If \(x = y\), then \(|x - y| = |x - x| = |0| = 0\). If \(|x - y| = 0\), then, from the definition of absolute value, \(|x - y| = x - y\). Substituting this into the above equality, we see that \(x - y = 0\). From here, it's simple to see \(x = y\).

If \(x - y\) is positive, \(|y - x| = |-(x - y)| = x - y = |x - y|\). If \(x - y\) is negative, \(|x - y| = |-(y - x)| = y - x = |y - x|\).

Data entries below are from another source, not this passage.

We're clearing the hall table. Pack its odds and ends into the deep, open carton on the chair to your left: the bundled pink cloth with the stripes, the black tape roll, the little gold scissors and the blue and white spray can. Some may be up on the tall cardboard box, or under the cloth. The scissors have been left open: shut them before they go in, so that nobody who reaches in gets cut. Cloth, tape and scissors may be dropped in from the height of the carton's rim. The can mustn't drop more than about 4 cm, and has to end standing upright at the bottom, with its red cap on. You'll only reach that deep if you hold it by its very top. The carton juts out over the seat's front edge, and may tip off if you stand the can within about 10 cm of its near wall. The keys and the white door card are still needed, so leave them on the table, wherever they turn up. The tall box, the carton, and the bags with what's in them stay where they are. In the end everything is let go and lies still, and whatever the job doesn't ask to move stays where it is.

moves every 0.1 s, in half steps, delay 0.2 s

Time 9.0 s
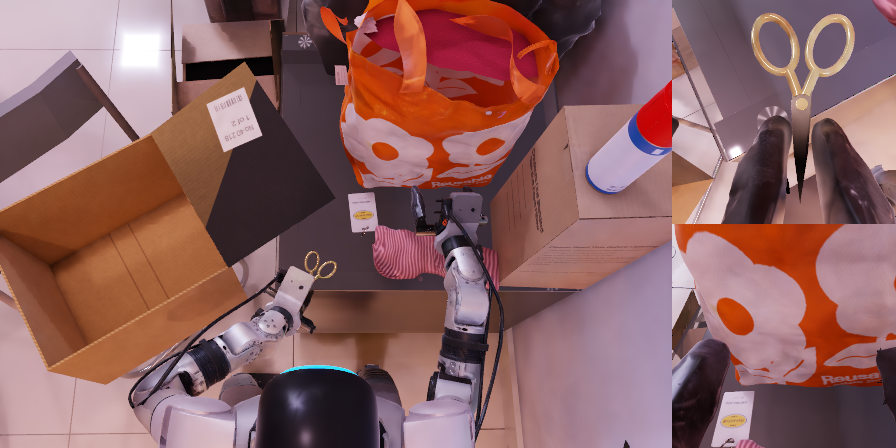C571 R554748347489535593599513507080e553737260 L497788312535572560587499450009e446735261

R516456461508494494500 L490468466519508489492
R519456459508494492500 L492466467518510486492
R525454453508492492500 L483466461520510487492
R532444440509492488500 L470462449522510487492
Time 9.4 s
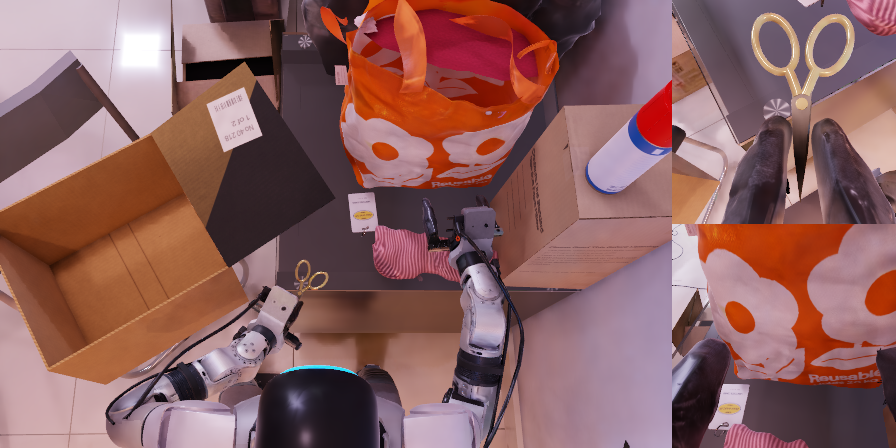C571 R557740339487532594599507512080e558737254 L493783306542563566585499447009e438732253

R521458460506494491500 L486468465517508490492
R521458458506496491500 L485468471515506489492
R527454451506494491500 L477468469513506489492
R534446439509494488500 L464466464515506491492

If \(x - y = 0\), this is trivially true.

We know that \(|x - z| = |x - y + y - z|\).

Exercise 1.17

(a) \(|a| \geq 0\)

If \(a \geq 0\), then \(|a| \geq 0\) by the definition of absolute value. If \(a < 0\), then \(0 < -a\). We can do \(|a| = |a - 0| = |0 - a| = |-a| = -a > 0\) by symmetry to show that \(|a| > 0\).

(b) \(|a| = 0\) iff \(a = 0\)

If \(a = 0\), then \(|a| = 0\). If \(|a| = 0\), then we show through the trichotomy property that \(a = 0\). If \(a > 0\), then \(|a| > 0\). If \(a < 0\), then \(0 < -a\) so \(|a| = |-a| > 0\). Therefore, \(a = 0\).

(c) \(|-a| = |a|\)

\[|a| = |a - 0| = |0 - a| = |-a|\]

(d) \(|a \cdot b| = |a| \cdot |b|\)

If \(a \geq 0\) and \(b \geq 0\), \(|a \cdot b| = a \cdot b = |a| \cdot |b|\).

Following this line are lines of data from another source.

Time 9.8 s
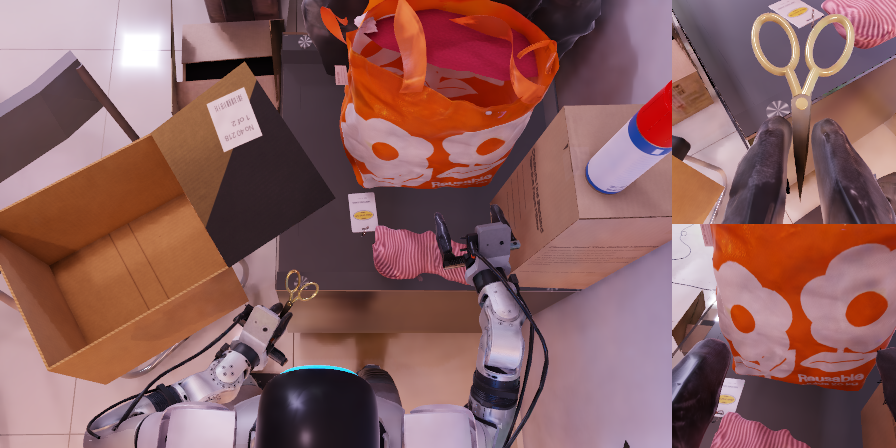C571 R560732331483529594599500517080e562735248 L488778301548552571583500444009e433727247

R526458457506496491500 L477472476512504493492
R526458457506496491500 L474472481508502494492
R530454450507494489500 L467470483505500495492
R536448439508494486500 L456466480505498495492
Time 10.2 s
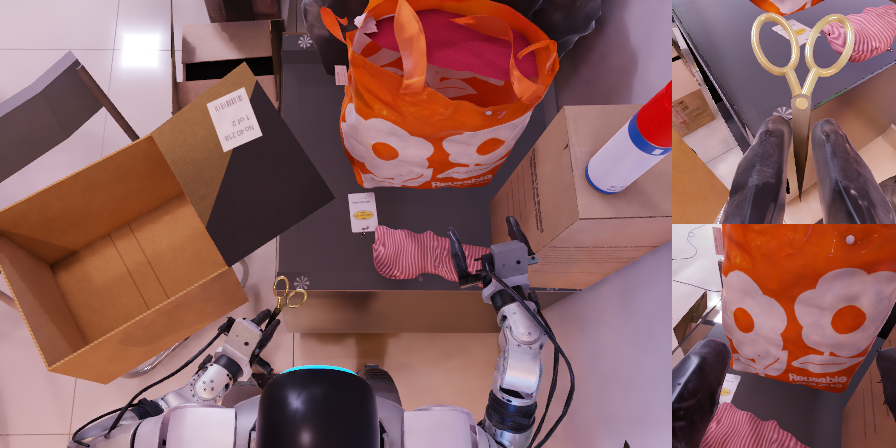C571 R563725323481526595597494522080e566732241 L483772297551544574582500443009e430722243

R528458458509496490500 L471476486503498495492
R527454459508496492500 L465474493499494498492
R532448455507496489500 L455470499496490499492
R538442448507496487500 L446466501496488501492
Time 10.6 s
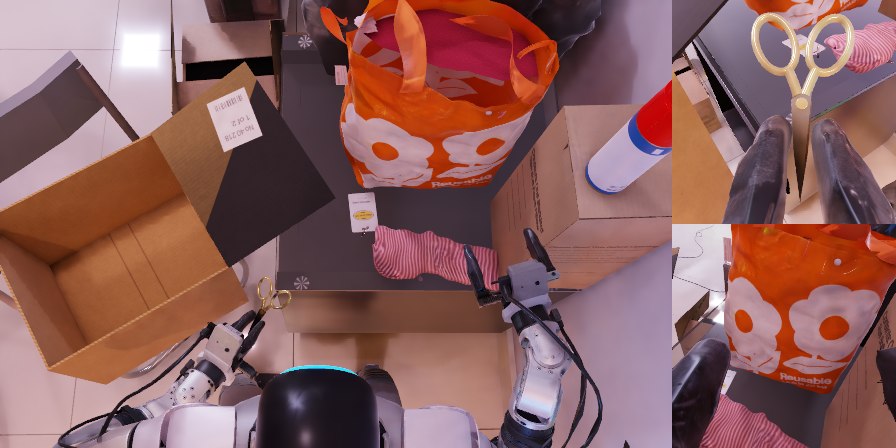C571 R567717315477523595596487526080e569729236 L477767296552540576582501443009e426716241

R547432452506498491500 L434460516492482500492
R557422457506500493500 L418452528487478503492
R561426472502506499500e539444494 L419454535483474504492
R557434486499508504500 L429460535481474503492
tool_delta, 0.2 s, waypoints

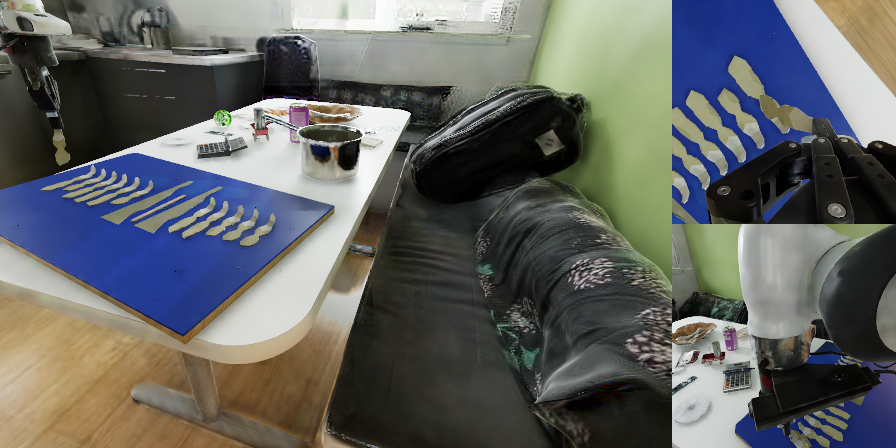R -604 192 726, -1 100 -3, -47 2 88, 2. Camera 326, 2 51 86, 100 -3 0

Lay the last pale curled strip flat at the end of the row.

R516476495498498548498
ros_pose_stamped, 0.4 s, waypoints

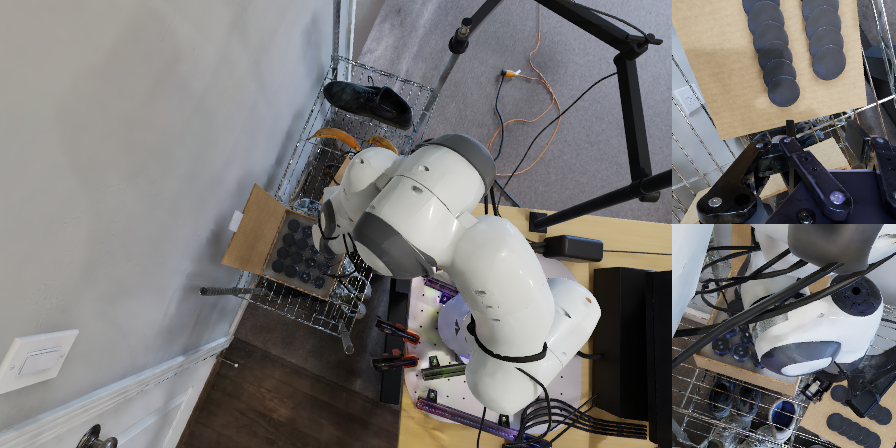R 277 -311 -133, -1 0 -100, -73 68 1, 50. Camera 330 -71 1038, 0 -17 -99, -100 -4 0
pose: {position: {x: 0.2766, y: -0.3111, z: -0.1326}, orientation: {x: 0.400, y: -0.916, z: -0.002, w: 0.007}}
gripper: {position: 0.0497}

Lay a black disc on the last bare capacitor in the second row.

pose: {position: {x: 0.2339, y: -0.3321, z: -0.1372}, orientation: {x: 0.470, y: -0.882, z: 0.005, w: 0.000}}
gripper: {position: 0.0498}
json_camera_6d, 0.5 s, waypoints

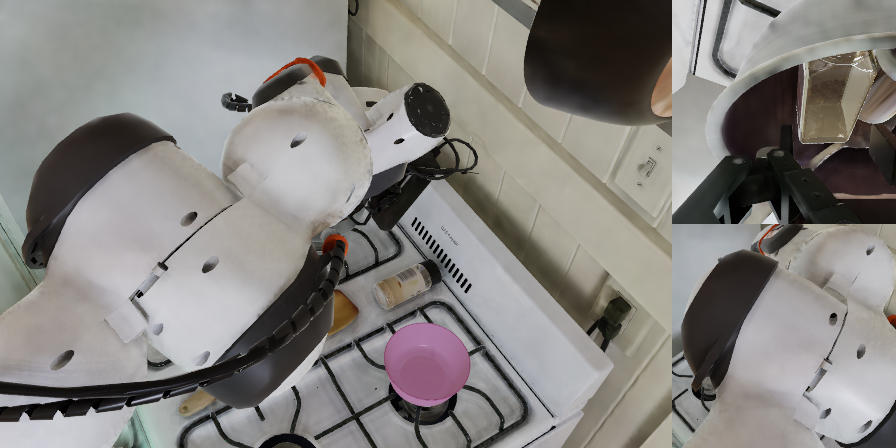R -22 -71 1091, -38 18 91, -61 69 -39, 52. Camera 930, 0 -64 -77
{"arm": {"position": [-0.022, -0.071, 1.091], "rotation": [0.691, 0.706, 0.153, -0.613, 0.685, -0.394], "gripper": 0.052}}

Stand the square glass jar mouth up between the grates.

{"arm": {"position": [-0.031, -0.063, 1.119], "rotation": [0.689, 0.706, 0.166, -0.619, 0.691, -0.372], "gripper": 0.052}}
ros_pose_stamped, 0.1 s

If \(a < 0\) and \(b < 0\), \(|a \cdot b| = |-a \cdot -b| = -a \cdot -b = a \cdot b = |a| \cdot |b|\).

If \(a \geq 0\) and \(b < 0\), \(|a \cdot b| = |a \cdot -b \cdot -1| = |-(a \cdot -b)| = |a \cdot -b| = a \cdot -b = |a| \cdot |-b| = |a| \cdot |b|\). The same can be done for \(a < 0\) and \(b \geq 0\).

(e) \(-|a| \leq a \leq |a|\)

If \(a \geq 0\), then \(|a| = a\). Therefore, \(a \leq |a|\) and \(-|a| = -a \leq a\) since \(0 \leq a + a\).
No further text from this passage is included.